February 22, 2012

  • 50 - Blood is the coming of age

    Most times people will comment, "your nose is bleeding,"

    but this time no one takes the effort to say a word

    and for a while I didn't notice.

    And because nosebleeds don't seem to hurt,

    letting me run like a faulty faucet

    is permissible.

    But for a while I didn't notice

    as I bestrew each interaction with my wound.

    And blood is disgusting--it smells and stains,

    and smears my face until it's unkissable.

    I can't wash it off, because it doesn't dry and crust.

    It renews and remains fresh, crimson at its finest.

     

     

    A girl told me to look at hers and demanded that I recognize her pain.

    And I finally noticed

    the horror right beneath my nose.

    Stains and splatters

    soaked to the skin through my clothes.

    And it's true, it does hurt.

    This time I failed to avert even with my best effort

    even if I did understand.

    But I didn't understand just didn't understand

    that the blow of an unwanted, probing hand

    hurts more than a physical, condemnable strike.

    We know that an unjust power structure over the years can ravage a nation.

    Who knew than an unjust power structure between two people

    can turn innocent admiration

    into cold calculation

    and eliminate all wonder and ambivalence towards domination.

    We don't like being puppets, being used,

    but some don't have to accept being refused.

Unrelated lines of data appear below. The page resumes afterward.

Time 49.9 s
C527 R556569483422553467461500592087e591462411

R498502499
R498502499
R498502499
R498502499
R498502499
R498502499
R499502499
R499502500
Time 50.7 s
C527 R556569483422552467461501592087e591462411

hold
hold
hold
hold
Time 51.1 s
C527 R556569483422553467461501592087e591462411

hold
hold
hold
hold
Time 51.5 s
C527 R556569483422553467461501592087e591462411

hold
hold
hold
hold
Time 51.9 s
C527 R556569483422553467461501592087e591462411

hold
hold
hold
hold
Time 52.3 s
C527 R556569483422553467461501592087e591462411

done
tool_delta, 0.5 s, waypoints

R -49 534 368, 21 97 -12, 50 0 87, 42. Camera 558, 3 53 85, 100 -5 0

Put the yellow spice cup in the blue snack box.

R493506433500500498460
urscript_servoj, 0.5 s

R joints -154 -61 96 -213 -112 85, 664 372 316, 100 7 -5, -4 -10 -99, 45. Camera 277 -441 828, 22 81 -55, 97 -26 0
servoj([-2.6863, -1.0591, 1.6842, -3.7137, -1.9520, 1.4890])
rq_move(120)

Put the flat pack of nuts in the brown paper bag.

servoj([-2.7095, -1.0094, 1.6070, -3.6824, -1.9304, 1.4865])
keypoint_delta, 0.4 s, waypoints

    It's hard, and I never understood, was oblivious

    until manhood ended my girlhood,

    and though the bruises of evidence are gone,

    I've been banished into weak womanhood.

     

    It's hard and I'm back to not understanding.

    It's my fault for having broken vessles.

    It's my fault for accepting drink from someone stronger,

    but I never expected the impending wrestle.

    What will stop the nosebleed?

    Then, how do I clean this soul that has been bloodied?